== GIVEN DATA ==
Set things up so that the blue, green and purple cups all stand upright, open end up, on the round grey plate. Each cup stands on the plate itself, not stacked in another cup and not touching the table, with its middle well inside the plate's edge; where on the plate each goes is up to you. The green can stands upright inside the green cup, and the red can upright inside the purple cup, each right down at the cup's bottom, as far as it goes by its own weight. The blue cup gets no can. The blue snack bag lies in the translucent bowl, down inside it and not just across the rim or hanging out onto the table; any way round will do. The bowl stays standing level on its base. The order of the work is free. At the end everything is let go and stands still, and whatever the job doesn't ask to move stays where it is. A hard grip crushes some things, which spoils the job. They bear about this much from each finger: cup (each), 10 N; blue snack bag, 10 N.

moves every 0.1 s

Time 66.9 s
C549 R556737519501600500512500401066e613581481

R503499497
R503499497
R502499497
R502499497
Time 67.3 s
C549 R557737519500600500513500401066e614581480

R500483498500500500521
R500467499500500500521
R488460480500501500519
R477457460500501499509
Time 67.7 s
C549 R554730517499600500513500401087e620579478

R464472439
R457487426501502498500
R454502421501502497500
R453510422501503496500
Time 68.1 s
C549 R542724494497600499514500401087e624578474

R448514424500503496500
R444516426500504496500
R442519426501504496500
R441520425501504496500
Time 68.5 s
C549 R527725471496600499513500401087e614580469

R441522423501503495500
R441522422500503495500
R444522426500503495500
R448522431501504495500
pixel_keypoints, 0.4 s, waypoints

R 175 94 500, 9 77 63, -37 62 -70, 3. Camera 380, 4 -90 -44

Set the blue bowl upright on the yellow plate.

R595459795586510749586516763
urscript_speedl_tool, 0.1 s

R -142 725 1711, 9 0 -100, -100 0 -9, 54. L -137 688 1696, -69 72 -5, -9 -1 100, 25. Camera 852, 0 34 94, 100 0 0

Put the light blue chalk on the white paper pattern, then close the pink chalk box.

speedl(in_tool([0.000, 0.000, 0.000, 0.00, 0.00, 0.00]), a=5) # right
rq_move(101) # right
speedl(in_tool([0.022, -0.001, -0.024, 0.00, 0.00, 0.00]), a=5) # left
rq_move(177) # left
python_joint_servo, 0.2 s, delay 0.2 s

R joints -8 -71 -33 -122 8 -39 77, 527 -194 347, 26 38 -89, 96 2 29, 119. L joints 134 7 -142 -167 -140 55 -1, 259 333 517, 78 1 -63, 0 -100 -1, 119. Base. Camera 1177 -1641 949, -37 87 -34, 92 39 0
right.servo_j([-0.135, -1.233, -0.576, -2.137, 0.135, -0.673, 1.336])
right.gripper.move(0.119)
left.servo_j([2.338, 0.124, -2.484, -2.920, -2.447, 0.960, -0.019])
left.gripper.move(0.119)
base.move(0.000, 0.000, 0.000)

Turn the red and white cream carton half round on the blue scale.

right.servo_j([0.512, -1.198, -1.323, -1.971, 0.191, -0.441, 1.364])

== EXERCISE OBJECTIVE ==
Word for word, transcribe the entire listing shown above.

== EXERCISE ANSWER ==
Set things up so that the blue, green and purple cups all stand upright, open end up, on the round grey plate. Each cup stands on the plate itself, not stacked in another cup and not touching the table, with its middle well inside the plate's edge; where on the plate each goes is up to you. The green can stands upright inside the green cup, and the red can upright inside the purple cup, each right down at the cup's bottom, as far as it goes by its own weight. The blue cup gets no can. The blue snack bag lies in the translucent bowl, down inside it and not just across the rim or hanging out onto the table; any way round will do. The bowl stays standing level on its base. The order of the work is free. At the end everything is let go and stands still, and whatever the job doesn't ask to move stays where it is. A hard grip crushes some things, which spoils the job. They bear about this much from each finger: cup (each), 10 N; blue snack bag, 10 N.

moves every 0.1 s

Time 66.9 s
C549 R556737519501600500512500401066e613581481

R503499497
R503499497
R502499497
R502499497
Time 67.3 s
C549 R557737519500600500513500401066e614581480

R500483498500500500521
R500467499500500500521
R488460480500501500519
R477457460500501499509
Time 67.7 s
C549 R554730517499600500513500401087e620579478

R464472439
R457487426501502498500
R454502421501502497500
R453510422501503496500
Time 68.1 s
C549 R542724494497600499514500401087e624578474

R448514424500503496500
R444516426500504496500
R442519426501504496500
R441520425501504496500
Time 68.5 s
C549 R527725471496600499513500401087e614580469

R441522423501503495500
R441522422500503495500
R444522426500503495500
R448522431501504495500
pixel_keypoints, 0.4 s, waypoints

R 175 94 500, 9 77 63, -37 62 -70, 3. Camera 380, 4 -90 -44

Set the blue bowl upright on the yellow plate.

R595459795586510749586516763
urscript_speedl_tool, 0.1 s

R -142 725 1711, 9 0 -100, -100 0 -9, 54. L -137 688 1696, -69 72 -5, -9 -1 100, 25. Camera 852, 0 34 94, 100 0 0

Put the light blue chalk on the white paper pattern, then close the pink chalk box.

speedl(in_tool([0.000, 0.000, 0.000, 0.00, 0.00, 0.00]), a=5) # right
rq_move(101) # right
speedl(in_tool([0.022, -0.001, -0.024, 0.00, 0.00, 0.00]), a=5) # left
rq_move(177) # left
python_joint_servo, 0.2 s, delay 0.2 s

R joints -8 -71 -33 -122 8 -39 77, 527 -194 347, 26 38 -89, 96 2 29, 119. L joints 134 7 -142 -167 -140 55 -1, 259 333 517, 78 1 -63, 0 -100 -1, 119. Base. Camera 1177 -1641 949, -37 87 -34, 92 39 0
right.servo_j([-0.135, -1.233, -0.576, -2.137, 0.135, -0.673, 1.336])
right.gripper.move(0.119)
left.servo_j([2.338, 0.124, -2.484, -2.920, -2.447, 0.960, -0.019])
left.gripper.move(0.119)
base.move(0.000, 0.000, 0.000)

Turn the red and white cream carton half round on the blue scale.

right.servo_j([0.512, -1.198, -1.323, -1.971, 0.191, -0.441, 1.364])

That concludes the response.